Un equipo de la Usach busca resolver, con evidencia experimental, una pregunta que la física no ha logrado responder en 5.000 años: qué mecanismo permite que el agua erosione la piedra.
El encargado de intentar responderla es el Dr. Leonardo Gordillo, investigador del Departamento de Física de la Usach, quien lidera un proyecto Fondecyt Regular 2026 dedicado a este fenómeno. Su punto de partida: si una sola gota no puede fracturar una roca, ¿qué ocurre exactamente cuando cae miles de veces sobre el mismo lugar?
Milisegundos que esconden una contradicción física
El desafío no es menor. La energía de una sola gota es insuficiente para fracturar una roca. Sin embargo, cuando el impacto se repite miles de veces sobre el mismo punto, la superficie termina cediendo y formando un cráter, sin que ninguna gota individual haya superado el umbral necesario para desprender material.
“El gran desafío es que estamos frente a una pregunta que, pese a ser conocida desde hace por milenios, todavía no tiene una respuesta. Sabemos que el golpe sucesivo de gotas de agua puede erosionar una roca, pero cuando uno intenta explicar qué mecanismo físico preciso hace posible ese proceso, las respuestas disponibles todavía no son satisfactorias”, explica Gordillo.
Para capturar un fenómeno que ocurre en milisegundos, el equipo de la Usach construyó un sistema experimental propio: cámaras de alta velocidad que registran hasta 30 mil imágenes por segundo, combinadas con un mecanismo automatizado que traslada las muestras entre la zona de impacto y una estación de análisis, donde se toman fotografías y mediciones periódicas para reconstruir, paso a paso, cómo se va formando el cráter.
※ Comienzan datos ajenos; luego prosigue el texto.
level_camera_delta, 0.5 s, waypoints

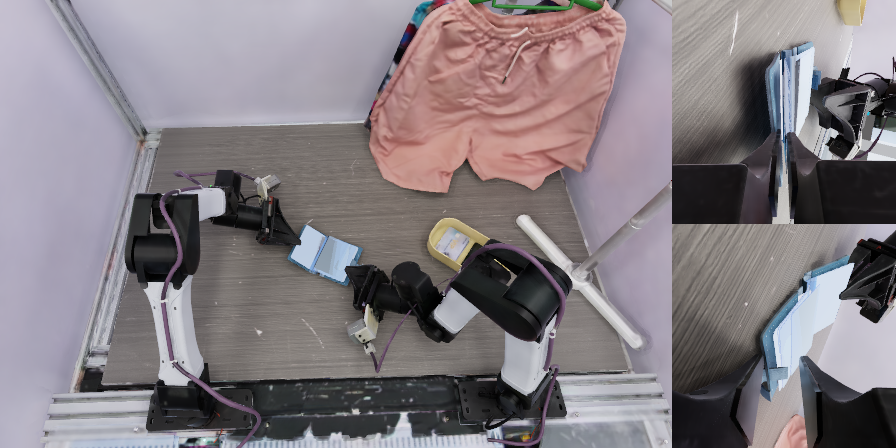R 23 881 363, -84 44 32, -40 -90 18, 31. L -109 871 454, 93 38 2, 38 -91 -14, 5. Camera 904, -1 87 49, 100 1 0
Microexplosiones donde se esperaba solo desgaste
Uno de los primeros hallazgos del equipo desafía la intuición inicial. El cráter no aparece de inmediato: recién entre las 500 y 700 gotas comienza a insinuarse una huella sobre el material de muestra.
“Durante mucho tiempo pensamos que era un desgaste gradual, como si la gota actuara como una lija, pero hemos observado pequeños eventos que se parecen a microexplosiones sobre la superficie, como si diminutas ‘bombitas’ fueran desprendiendo material hasta formar el cráter”, detalla el investigador.
Un proyecto a cuatro años, con mirada aplicada
La investigación se extenderá durante cuatro años, período en que el equipo profundizará en estos hallazgos mediante nuevos experimentos y modelos físicos que permitan entender qué ocurre al interior del material cuando recibe impactos repetidos de agua. Todo indica, adelanta Gordillo, que la interacción del agua con los poros del material jugaría un papel clave, aunque se necesita más evidencia para confirmarlo.
El objetivo final no es solo teórico. Entender este mecanismo de erosión podría sentar las bases para desarrollar recubrimientos y materiales más resistentes al desgaste causado por la lluvia y otros agentes ambientales, con aplicaciones potenciales en construcción e ingeniería aeronáutica.
El proyecto suma además una dimensión de colaboración internacional, con investigadores de la Universidad de Minnesota (Estados Unidos) y especialistas en erosión de Francia, junto al trabajo de estudiantes de Ingeniería Física y del Doctorado en Física de la Usach, quienes participan directamente en los experimentos y el análisis de resultados.
“Esperamos que al final de este trabajo podamos entregar una respuesta sólida a este problema. Ese es justamente el desafío de los próximos años y también lo que hace tan apasionante esta investigación”, cierra Gordillo.